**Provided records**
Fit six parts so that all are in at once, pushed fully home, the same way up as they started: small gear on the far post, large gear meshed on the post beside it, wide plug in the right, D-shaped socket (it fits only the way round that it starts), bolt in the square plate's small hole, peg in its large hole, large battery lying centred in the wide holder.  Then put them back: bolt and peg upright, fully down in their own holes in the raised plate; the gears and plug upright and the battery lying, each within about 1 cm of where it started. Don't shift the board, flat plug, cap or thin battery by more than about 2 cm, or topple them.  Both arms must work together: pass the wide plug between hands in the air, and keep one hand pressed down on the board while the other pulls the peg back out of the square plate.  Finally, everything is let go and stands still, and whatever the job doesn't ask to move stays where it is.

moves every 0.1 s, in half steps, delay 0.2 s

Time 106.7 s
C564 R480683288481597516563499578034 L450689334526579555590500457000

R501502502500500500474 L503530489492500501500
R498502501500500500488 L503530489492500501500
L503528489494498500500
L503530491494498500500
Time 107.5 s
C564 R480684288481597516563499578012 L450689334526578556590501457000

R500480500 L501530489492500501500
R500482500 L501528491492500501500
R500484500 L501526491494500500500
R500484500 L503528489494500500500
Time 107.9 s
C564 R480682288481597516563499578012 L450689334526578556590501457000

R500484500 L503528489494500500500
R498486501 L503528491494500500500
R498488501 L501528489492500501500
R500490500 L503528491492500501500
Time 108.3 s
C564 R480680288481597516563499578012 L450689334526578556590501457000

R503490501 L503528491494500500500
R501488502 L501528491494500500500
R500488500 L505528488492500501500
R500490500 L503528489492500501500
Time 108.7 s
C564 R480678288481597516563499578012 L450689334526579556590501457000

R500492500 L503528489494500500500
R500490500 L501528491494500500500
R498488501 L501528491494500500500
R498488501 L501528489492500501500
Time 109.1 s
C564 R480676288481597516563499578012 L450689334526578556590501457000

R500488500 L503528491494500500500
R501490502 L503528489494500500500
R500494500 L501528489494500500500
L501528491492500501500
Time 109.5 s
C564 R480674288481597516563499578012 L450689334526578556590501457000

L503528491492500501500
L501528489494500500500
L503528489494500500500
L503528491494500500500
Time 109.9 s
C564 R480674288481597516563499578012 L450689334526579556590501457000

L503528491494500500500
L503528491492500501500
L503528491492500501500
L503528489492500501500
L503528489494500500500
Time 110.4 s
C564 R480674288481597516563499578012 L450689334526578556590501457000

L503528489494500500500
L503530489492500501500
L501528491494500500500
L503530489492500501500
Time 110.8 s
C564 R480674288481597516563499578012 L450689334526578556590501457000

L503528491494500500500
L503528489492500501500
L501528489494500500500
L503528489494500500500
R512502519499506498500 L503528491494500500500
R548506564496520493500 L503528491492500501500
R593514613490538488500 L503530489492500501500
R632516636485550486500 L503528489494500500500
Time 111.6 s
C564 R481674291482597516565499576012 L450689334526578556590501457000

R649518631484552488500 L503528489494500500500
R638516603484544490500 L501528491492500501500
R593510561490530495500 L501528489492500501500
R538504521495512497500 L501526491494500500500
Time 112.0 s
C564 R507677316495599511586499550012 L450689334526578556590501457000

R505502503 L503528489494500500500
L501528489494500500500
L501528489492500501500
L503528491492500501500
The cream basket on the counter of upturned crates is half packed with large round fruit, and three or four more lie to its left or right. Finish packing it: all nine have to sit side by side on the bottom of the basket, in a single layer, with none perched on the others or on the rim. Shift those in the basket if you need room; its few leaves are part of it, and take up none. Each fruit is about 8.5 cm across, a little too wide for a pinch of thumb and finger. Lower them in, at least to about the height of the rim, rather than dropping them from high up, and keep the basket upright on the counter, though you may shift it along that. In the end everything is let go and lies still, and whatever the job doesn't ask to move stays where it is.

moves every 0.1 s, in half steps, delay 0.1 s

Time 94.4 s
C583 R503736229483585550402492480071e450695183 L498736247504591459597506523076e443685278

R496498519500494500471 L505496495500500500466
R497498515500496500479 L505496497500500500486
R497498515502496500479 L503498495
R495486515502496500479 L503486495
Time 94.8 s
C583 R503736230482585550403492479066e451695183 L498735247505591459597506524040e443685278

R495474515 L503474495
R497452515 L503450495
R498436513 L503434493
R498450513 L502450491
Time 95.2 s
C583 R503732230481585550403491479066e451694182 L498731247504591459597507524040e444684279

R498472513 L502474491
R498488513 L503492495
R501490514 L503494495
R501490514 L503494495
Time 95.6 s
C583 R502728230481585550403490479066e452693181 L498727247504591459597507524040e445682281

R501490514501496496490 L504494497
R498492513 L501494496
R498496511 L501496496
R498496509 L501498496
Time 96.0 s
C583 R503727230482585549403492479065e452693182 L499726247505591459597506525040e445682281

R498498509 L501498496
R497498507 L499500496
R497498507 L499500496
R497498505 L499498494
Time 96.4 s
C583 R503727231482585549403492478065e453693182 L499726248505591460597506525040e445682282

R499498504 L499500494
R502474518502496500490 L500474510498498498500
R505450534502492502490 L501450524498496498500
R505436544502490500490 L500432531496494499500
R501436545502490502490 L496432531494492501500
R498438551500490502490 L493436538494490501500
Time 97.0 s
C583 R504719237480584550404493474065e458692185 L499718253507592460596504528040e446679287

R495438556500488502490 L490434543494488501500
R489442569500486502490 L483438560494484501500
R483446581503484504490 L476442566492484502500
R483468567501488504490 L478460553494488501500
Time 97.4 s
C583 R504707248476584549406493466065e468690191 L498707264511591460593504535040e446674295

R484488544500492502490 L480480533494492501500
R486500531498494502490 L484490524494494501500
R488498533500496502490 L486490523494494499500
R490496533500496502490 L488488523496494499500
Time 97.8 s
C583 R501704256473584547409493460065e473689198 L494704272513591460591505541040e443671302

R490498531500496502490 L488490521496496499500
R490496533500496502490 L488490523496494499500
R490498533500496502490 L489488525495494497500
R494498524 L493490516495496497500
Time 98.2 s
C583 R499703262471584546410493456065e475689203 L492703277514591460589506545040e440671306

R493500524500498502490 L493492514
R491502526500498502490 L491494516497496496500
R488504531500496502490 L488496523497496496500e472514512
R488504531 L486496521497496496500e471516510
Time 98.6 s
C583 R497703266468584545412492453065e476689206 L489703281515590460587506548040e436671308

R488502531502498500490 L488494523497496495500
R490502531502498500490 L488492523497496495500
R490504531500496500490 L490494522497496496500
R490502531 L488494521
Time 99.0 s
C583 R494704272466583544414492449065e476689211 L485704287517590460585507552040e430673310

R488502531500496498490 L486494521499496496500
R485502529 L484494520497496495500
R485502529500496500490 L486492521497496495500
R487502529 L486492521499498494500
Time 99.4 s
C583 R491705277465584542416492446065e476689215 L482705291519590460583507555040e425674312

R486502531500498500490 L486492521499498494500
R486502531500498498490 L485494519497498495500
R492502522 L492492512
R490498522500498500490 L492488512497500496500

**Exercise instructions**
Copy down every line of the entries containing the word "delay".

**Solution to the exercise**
moves every 0.1 s, in half steps, delay 0.2 s
moves every 0.1 s, in half steps, delay 0.1 s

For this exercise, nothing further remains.